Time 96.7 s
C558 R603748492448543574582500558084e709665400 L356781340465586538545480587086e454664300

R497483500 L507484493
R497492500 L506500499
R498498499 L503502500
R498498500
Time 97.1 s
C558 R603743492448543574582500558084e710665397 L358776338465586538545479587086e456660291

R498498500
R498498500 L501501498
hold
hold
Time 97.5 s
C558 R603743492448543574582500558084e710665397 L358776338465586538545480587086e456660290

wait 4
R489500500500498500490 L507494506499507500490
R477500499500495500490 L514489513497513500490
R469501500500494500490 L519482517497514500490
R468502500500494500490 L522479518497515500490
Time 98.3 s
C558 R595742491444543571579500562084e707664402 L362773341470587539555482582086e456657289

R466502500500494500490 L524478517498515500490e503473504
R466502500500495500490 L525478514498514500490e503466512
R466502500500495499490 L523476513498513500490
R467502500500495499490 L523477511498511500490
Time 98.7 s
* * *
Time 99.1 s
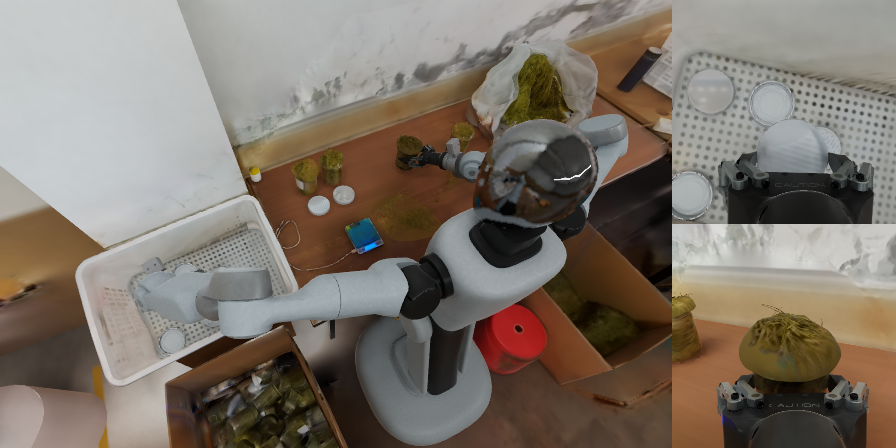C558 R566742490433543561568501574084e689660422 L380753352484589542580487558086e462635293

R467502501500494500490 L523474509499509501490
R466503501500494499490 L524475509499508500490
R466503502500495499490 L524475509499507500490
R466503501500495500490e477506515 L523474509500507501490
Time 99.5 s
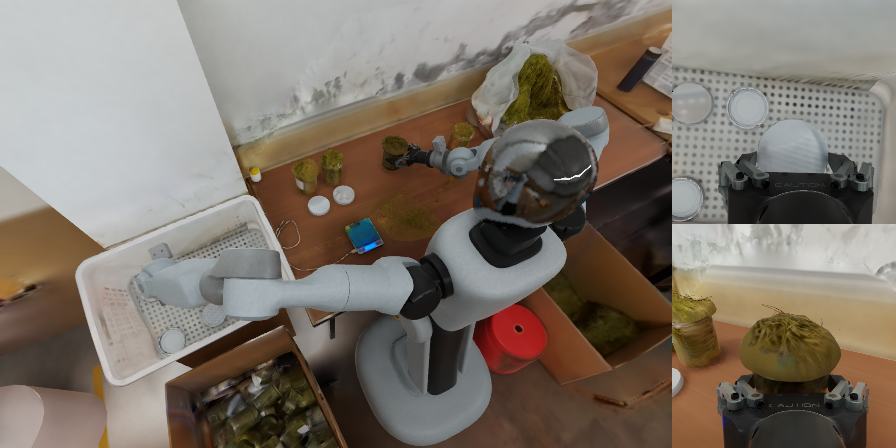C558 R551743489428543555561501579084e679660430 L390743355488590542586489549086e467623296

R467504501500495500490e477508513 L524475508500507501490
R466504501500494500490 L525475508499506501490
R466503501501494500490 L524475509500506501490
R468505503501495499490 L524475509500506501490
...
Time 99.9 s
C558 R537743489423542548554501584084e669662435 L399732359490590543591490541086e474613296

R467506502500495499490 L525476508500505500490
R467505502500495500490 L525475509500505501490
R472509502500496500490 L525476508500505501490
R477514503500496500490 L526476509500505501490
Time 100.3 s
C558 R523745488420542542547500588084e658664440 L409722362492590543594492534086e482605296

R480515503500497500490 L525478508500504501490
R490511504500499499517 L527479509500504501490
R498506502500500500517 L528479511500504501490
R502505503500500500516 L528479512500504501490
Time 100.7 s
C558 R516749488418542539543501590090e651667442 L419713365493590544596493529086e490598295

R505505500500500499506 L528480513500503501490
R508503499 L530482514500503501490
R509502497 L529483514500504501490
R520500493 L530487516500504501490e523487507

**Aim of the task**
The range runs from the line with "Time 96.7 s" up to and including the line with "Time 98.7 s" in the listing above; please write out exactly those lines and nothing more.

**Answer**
Time 96.7 s
C558 R603748492448543574582500558084e709665400 L356781340465586538545480587086e454664300

R497483500 L507484493
R497492500 L506500499
R498498499 L503502500
R498498500
Time 97.1 s
C558 R603743492448543574582500558084e710665397 L358776338465586538545479587086e456660291

R498498500
R498498500 L501501498
hold
hold
Time 97.5 s
C558 R603743492448543574582500558084e710665397 L358776338465586538545480587086e456660290

wait 4
R489500500500498500490 L507494506499507500490
R477500499500495500490 L514489513497513500490
R469501500500494500490 L519482517497514500490
R468502500500494500490 L522479518497515500490
Time 98.3 s
C558 R595742491444543571579500562084e707664402 L362773341470587539555482582086e456657289

R466502500500494500490 L524478517498515500490e503473504
R466502500500495500490 L525478514498514500490e503466512
R466502500500495499490 L523476513498513500490
R467502500500495499490 L523477511498511500490
Time 98.7 s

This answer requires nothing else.